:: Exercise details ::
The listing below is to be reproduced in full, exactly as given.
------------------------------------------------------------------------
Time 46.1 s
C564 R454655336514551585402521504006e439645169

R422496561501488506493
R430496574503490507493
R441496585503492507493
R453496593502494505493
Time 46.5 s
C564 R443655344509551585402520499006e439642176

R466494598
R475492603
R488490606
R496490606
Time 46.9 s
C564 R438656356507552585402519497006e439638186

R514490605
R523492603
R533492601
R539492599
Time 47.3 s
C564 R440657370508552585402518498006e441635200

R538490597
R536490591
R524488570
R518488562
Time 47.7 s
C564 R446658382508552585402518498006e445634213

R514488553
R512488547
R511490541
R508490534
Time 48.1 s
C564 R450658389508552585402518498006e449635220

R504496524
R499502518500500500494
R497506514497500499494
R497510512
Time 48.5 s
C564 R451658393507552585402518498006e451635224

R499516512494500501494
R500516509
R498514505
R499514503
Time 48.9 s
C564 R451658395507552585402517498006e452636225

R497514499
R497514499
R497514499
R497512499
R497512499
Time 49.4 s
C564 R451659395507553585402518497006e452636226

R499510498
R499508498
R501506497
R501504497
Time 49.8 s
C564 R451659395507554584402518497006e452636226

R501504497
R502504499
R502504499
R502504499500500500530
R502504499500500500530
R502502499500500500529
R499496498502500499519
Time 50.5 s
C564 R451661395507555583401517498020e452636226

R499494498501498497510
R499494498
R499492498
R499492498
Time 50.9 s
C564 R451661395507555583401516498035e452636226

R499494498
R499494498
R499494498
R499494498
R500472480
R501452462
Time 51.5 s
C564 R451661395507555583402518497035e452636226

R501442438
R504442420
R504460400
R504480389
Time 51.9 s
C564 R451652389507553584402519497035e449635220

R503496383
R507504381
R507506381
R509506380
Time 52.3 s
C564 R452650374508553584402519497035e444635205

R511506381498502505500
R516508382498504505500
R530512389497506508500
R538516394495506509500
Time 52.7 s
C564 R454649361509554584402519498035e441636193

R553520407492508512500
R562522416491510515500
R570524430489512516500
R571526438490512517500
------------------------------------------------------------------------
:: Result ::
Time 46.1 s
C564 R454655336514551585402521504006e439645169

R422496561501488506493
R430496574503490507493
R441496585503492507493
R453496593502494505493
Time 46.5 s
C564 R443655344509551585402520499006e439642176

R466494598
R475492603
R488490606
R496490606
Time 46.9 s
C564 R438656356507552585402519497006e439638186

R514490605
R523492603
R533492601
R539492599
Time 47.3 s
C564 R440657370508552585402518498006e441635200

R538490597
R536490591
R524488570
R518488562
Time 47.7 s
C564 R446658382508552585402518498006e445634213

R514488553
R512488547
R511490541
R508490534
Time 48.1 s
C564 R450658389508552585402518498006e449635220

R504496524
R499502518500500500494
R497506514497500499494
R497510512
Time 48.5 s
C564 R451658393507552585402518498006e451635224

R499516512494500501494
R500516509
R498514505
R499514503
Time 48.9 s
C564 R451658395507552585402517498006e452636225

R497514499
R497514499
R497514499
R497512499
R497512499
Time 49.4 s
C564 R451659395507553585402518497006e452636226

R499510498
R499508498
R501506497
R501504497
Time 49.8 s
C564 R451659395507554584402518497006e452636226

R501504497
R502504499
R502504499
R502504499500500500530
R502504499500500500530
R502502499500500500529
R499496498502500499519
Time 50.5 s
C564 R451661395507555583401517498020e452636226

R499494498501498497510
R499494498
R499492498
R499492498
Time 50.9 s
C564 R451661395507555583401516498035e452636226

R499494498
R499494498
R499494498
R499494498
R500472480
R501452462
Time 51.5 s
C564 R451661395507555583402518497035e452636226

R501442438
R504442420
R504460400
R504480389
Time 51.9 s
C564 R451652389507553584402519497035e449635220

R503496383
R507504381
R507506381
R509506380
Time 52.3 s
C564 R452650374508553584402519497035e444635205

R511506381498502505500
R516508382498504505500
R530512389497506508500
R538516394495506509500
Time 52.7 s
C564 R454649361509554584402519498035e441636193

R553520407492508512500
R562522416491510515500
R570524430489512516500
R571526438490512517500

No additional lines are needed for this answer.